The diversity question

It’s a well-known fact that the craft beer scene has a problem with diversity, an issue that Ricky Singh acknowledged during the Drop Series Vol. 2 event. For him, it’s an opportunity to push his message in front of a new audience. 

#BeattiesFordStrong was created in response to a mass shooting that took four lives during a Juneteenth celebration on Beatties Ford Road in 2020 — not just to memorialize the victims but to push back against the media narrative that the Beatties Ford corridor is nothing more than a collection of crime-ridden neighborhoods. 

“There’s a notion of a negative connotation that goes with the words Beatties Ford Road or the west side often, as much as there’s such a positive history and present that is there, and I think projects like this that uplift the west side and continue to show a spotlight that the west side is a big part of Charlotte history. This opportunity to have cans in stores around the state, I’m hoping people will Google Beatties Ford Road and will find all the positives that are going on in the west side,” Singh said. “My hope is that it spreads and that people see the west side as a place of growth, historical value; we have a sense of pride.”

Fellow #BeattiesFordStrong artist Ty McBride agreed. 

“It’s a good way to get the appreciation of the message on both sides,” she said. “We can’t preach the same thing to the same group of people over and over. We all need to support each other so that it kind of bridges the gap and I feel like art can be that bridge. So that’s what we’re here to do.” 

For Toth, the hope is that events like Drop Series not only expose artists like Singh and McBride to new audiences but bring a more diverse crowd into Divine Barrel. 

“We want everyone to know that Divine Barrel is open to everyone regardless of ethnicity, anything, sexual orientation, you name it, as long as you’re just happy to be here,” Toth said.

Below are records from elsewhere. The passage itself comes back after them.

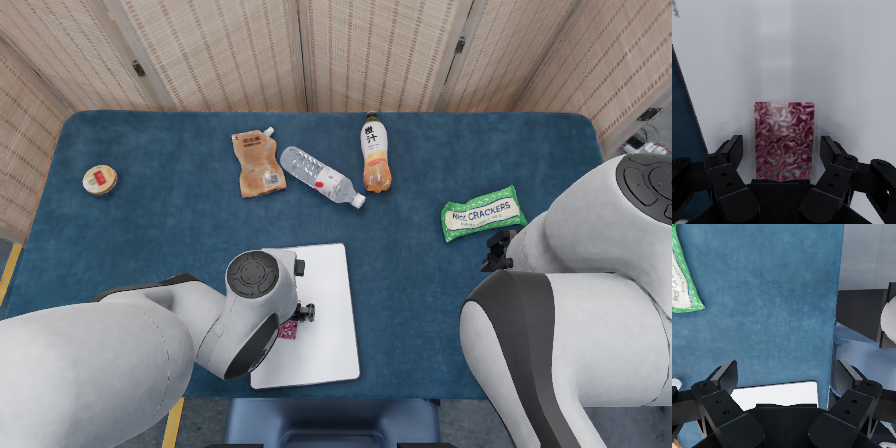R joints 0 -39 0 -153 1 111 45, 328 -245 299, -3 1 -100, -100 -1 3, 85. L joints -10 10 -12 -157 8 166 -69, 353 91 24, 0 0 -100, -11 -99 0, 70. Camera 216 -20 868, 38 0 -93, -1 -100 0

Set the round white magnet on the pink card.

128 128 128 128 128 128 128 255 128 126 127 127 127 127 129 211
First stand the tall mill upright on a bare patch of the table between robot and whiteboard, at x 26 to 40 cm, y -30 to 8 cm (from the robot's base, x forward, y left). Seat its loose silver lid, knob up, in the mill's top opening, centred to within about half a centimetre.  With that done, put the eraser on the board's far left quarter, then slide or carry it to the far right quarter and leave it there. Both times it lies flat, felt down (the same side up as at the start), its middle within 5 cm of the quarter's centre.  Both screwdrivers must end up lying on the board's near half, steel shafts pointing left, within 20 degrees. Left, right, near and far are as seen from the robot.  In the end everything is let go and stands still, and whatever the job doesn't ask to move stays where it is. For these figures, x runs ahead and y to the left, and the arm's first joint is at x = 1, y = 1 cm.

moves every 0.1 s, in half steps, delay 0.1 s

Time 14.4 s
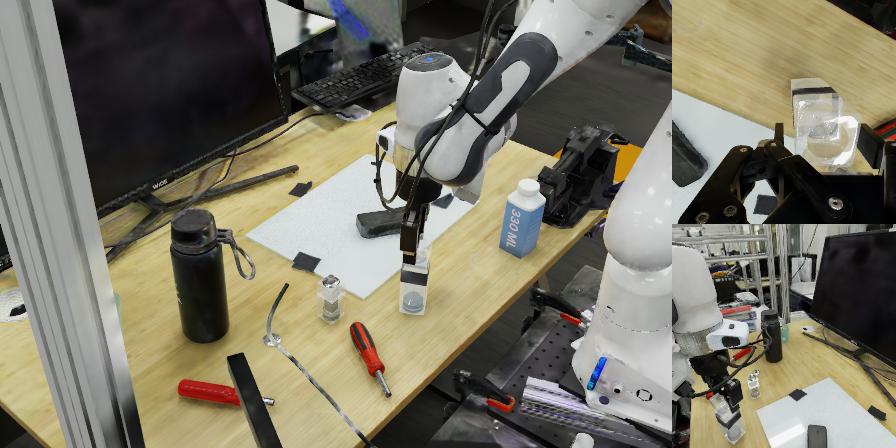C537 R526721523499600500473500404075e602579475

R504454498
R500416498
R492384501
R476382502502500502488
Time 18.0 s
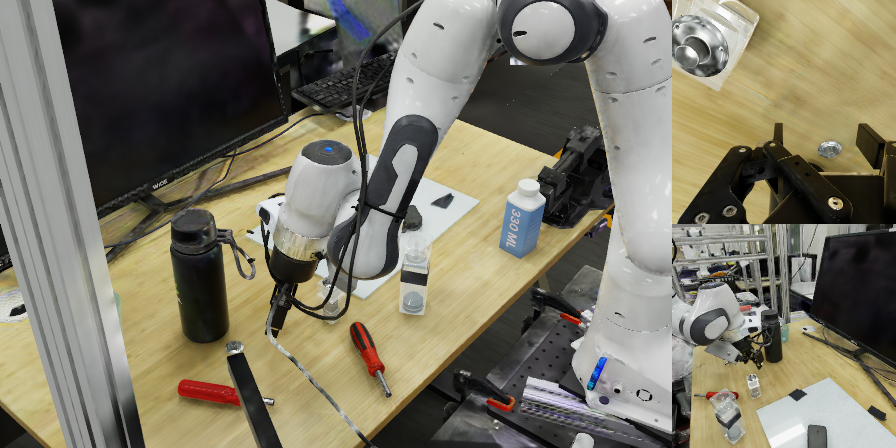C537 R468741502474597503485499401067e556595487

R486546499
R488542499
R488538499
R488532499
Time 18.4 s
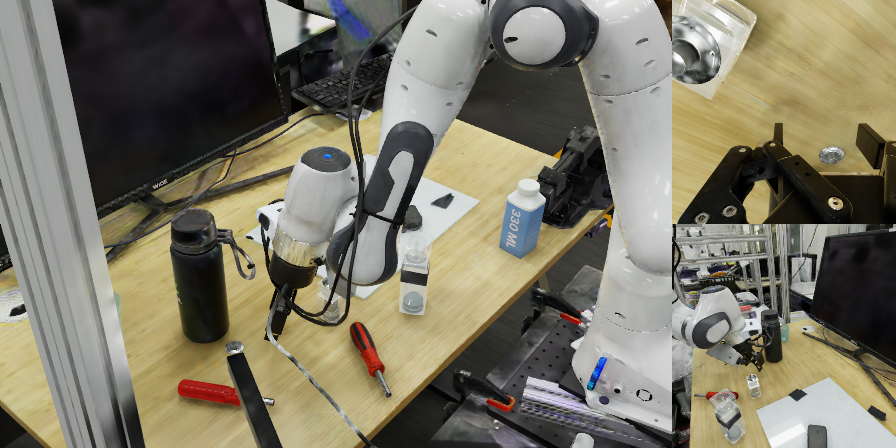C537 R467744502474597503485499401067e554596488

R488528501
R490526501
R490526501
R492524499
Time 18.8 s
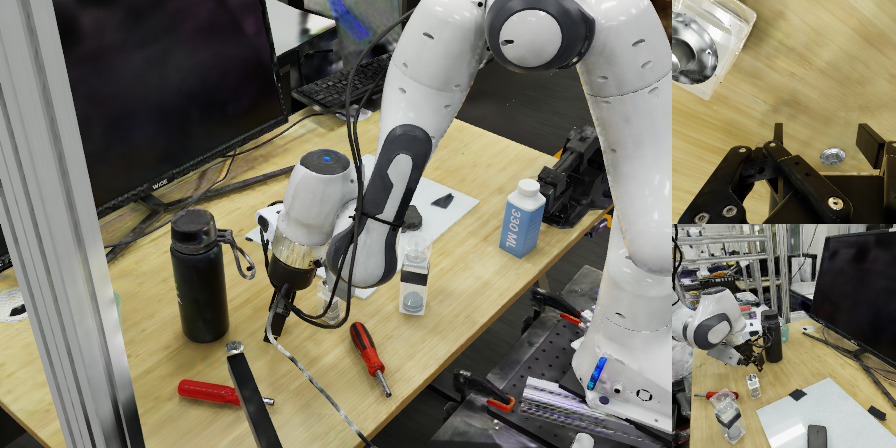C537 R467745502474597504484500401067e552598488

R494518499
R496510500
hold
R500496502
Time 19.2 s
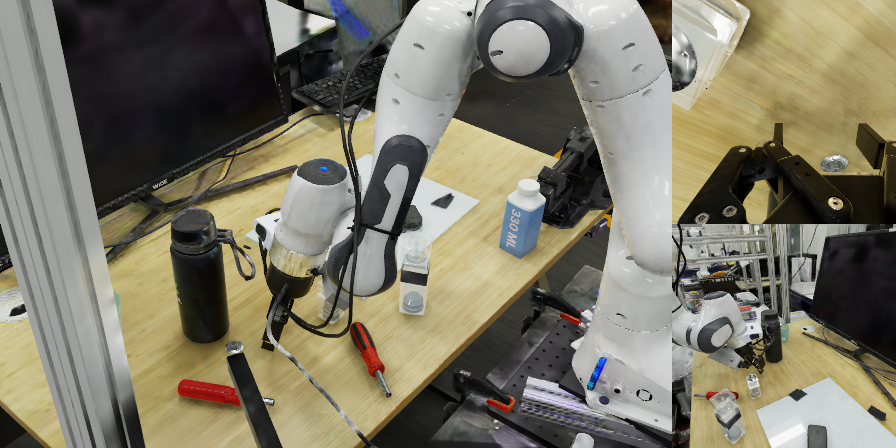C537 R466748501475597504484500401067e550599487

“With the Drop Series you’re seeing a mixing of cultures, too, where yeah you’re bringing people who may not have been to Divine Barrel or a brewery before, but also the cool thing is when the new can comes out with the old mural right as we drop the new mural, you’re seeing artists who may not have met each other, may not run in the same cultural circles, meeting each other and mixing together and sharing ideas, and that’s really what it’s all about.”

Shefalee Patel of Namaste Artists Charlotte dances during the Drop Series Vol. 2 event. (Photo by Grant Baldwin)

Olin agreed, pointing out that the mix of creatives that attended Drop Series Vol. 2 were not the type of crowd you’d see on any given Sunday at a Charlotte brewery. 

He added that Divine Barrel has the potential to be the bridge that McBride referenced, seeing as how it’s placed directly on the border of NoDa and the rest of east Charlotte — home to Charlotte’s most diverse neighborhoods. 

“That’s really where I get excited about the drop,” he said. “When you see the Namaste Charlotte community came together and saw their work on the wall, they saw themselves reflected in that work, and it was just an opportunity to gather around art in a place that’s kind of like a fault line for different communities in Charlotte and to allow for those collisions, that intersection, those conversations to happen. It’s super intentional and we’re just so gratified to see it actually happening and it’s working.”

All it took was a little flair for the dramatic.